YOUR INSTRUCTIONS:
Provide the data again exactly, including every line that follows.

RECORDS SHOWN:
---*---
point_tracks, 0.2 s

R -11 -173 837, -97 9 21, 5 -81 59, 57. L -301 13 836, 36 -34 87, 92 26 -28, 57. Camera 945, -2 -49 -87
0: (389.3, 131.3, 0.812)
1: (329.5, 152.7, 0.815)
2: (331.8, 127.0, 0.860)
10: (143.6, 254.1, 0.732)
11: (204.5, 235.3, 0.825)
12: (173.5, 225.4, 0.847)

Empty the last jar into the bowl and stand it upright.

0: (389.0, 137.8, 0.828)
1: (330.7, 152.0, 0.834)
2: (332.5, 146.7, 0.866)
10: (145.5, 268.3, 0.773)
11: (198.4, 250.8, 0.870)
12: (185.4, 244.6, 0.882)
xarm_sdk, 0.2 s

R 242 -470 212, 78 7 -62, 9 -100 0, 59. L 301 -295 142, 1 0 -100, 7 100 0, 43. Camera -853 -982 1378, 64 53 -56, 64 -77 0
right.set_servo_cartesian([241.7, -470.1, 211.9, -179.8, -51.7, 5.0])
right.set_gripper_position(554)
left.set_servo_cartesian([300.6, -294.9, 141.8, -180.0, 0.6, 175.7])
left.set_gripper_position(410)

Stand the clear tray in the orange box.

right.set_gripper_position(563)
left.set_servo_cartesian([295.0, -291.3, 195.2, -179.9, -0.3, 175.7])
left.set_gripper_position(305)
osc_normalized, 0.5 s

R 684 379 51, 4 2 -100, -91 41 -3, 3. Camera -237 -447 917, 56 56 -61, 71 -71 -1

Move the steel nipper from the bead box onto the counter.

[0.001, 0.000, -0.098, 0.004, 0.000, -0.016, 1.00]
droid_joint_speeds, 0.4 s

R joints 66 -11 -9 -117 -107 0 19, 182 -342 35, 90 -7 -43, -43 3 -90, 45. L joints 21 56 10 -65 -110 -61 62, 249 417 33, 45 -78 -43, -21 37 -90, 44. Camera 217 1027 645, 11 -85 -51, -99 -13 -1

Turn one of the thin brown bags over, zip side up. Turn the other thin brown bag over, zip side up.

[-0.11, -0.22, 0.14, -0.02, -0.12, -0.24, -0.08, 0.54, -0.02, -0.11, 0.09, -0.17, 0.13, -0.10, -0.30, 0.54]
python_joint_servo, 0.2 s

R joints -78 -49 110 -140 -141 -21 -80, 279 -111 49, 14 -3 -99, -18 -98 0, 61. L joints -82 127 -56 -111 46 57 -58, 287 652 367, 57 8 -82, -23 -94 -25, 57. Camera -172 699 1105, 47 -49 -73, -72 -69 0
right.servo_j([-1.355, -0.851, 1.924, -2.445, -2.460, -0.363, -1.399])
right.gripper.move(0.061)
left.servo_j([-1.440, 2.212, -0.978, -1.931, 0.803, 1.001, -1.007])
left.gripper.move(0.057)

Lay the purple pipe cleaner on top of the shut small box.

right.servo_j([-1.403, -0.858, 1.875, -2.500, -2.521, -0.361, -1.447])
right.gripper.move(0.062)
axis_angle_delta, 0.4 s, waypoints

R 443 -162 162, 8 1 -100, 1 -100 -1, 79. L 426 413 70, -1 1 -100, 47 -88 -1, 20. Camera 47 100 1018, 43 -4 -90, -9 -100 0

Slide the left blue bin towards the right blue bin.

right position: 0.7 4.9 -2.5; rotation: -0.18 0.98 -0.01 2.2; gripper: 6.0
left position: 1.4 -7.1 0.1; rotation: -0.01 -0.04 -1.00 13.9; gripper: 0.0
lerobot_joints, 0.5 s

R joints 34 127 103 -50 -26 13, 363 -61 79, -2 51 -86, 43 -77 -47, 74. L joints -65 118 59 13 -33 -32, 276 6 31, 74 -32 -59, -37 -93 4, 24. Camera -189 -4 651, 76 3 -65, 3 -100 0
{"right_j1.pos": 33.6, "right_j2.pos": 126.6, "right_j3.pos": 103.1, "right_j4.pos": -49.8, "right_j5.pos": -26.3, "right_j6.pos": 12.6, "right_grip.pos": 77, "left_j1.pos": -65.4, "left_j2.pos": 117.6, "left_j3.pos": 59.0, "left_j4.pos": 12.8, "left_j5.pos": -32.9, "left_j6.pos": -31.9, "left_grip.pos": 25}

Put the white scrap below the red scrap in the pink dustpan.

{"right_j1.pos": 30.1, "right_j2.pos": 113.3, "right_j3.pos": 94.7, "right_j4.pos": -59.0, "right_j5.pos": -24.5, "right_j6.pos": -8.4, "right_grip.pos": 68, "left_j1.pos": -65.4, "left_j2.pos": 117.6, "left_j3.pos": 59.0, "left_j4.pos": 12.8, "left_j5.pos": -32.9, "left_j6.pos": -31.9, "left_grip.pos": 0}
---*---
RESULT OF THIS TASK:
point_tracks, 0.2 s

R -11 -173 837, -97 9 21, 5 -81 59, 57. L -301 13 836, 36 -34 87, 92 26 -28, 57. Camera 945, -2 -49 -87
0: (389.3, 131.3, 0.812)
1: (329.5, 152.7, 0.815)
2: (331.8, 127.0, 0.860)
10: (143.6, 254.1, 0.732)
11: (204.5, 235.3, 0.825)
12: (173.5, 225.4, 0.847)

Empty the last jar into the bowl and stand it upright.

0: (389.0, 137.8, 0.828)
1: (330.7, 152.0, 0.834)
2: (332.5, 146.7, 0.866)
10: (145.5, 268.3, 0.773)
11: (198.4, 250.8, 0.870)
12: (185.4, 244.6, 0.882)
xarm_sdk, 0.2 s

R 242 -470 212, 78 7 -62, 9 -100 0, 59. L 301 -295 142, 1 0 -100, 7 100 0, 43. Camera -853 -982 1378, 64 53 -56, 64 -77 0
right.set_servo_cartesian([241.7, -470.1, 211.9, -179.8, -51.7, 5.0])
right.set_gripper_position(554)
left.set_servo_cartesian([300.6, -294.9, 141.8, -180.0, 0.6, 175.7])
left.set_gripper_position(410)

Stand the clear tray in the orange box.

right.set_gripper_position(563)
left.set_servo_cartesian([295.0, -291.3, 195.2, -179.9, -0.3, 175.7])
left.set_gripper_position(305)
osc_normalized, 0.5 s

R 684 379 51, 4 2 -100, -91 41 -3, 3. Camera -237 -447 917, 56 56 -61, 71 -71 -1

Move the steel nipper from the bead box onto the counter.

[0.001, 0.000, -0.098, 0.004, 0.000, -0.016, 1.00]
droid_joint_speeds, 0.4 s

R joints 66 -11 -9 -117 -107 0 19, 182 -342 35, 90 -7 -43, -43 3 -90, 45. L joints 21 56 10 -65 -110 -61 62, 249 417 33, 45 -78 -43, -21 37 -90, 44. Camera 217 1027 645, 11 -85 -51, -99 -13 -1

Turn one of the thin brown bags over, zip side up. Turn the other thin brown bag over, zip side up.

[-0.11, -0.22, 0.14, -0.02, -0.12, -0.24, -0.08, 0.54, -0.02, -0.11, 0.09, -0.17, 0.13, -0.10, -0.30, 0.54]
python_joint_servo, 0.2 s

R joints -78 -49 110 -140 -141 -21 -80, 279 -111 49, 14 -3 -99, -18 -98 0, 61. L joints -82 127 -56 -111 46 57 -58, 287 652 367, 57 8 -82, -23 -94 -25, 57. Camera -172 699 1105, 47 -49 -73, -72 -69 0
right.servo_j([-1.355, -0.851, 1.924, -2.445, -2.460, -0.363, -1.399])
right.gripper.move(0.061)
left.servo_j([-1.440, 2.212, -0.978, -1.931, 0.803, 1.001, -1.007])
left.gripper.move(0.057)

Lay the purple pipe cleaner on top of the shut small box.

right.servo_j([-1.403, -0.858, 1.875, -2.500, -2.521, -0.361, -1.447])
right.gripper.move(0.062)
axis_angle_delta, 0.4 s, waypoints

R 443 -162 162, 8 1 -100, 1 -100 -1, 79. L 426 413 70, -1 1 -100, 47 -88 -1, 20. Camera 47 100 1018, 43 -4 -90, -9 -100 0

Slide the left blue bin towards the right blue bin.

right position: 0.7 4.9 -2.5; rotation: -0.18 0.98 -0.01 2.2; gripper: 6.0
left position: 1.4 -7.1 0.1; rotation: -0.01 -0.04 -1.00 13.9; gripper: 0.0
lerobot_joints, 0.5 s

R joints 34 127 103 -50 -26 13, 363 -61 79, -2 51 -86, 43 -77 -47, 74. L joints -65 118 59 13 -33 -32, 276 6 31, 74 -32 -59, -37 -93 4, 24. Camera -189 -4 651, 76 3 -65, 3 -100 0
{"right_j1.pos": 33.6, "right_j2.pos": 126.6, "right_j3.pos": 103.1, "right_j4.pos": -49.8, "right_j5.pos": -26.3, "right_j6.pos": 12.6, "right_grip.pos": 77, "left_j1.pos": -65.4, "left_j2.pos": 117.6, "left_j3.pos": 59.0, "left_j4.pos": 12.8, "left_j5.pos": -32.9, "left_j6.pos": -31.9, "left_grip.pos": 25}

Put the white scrap below the red scrap in the pink dustpan.

{"right_j1.pos": 30.1, "right_j2.pos": 113.3, "right_j3.pos": 94.7, "right_j4.pos": -59.0, "right_j5.pos": -24.5, "right_j6.pos": -8.4, "right_grip.pos": 68, "left_j1.pos": -65.4, "left_j2.pos": 117.6, "left_j3.pos": 59.0, "left_j4.pos": 12.8, "left_j5.pos": -32.9, "left_j6.pos": -31.9, "left_grip.pos": 0}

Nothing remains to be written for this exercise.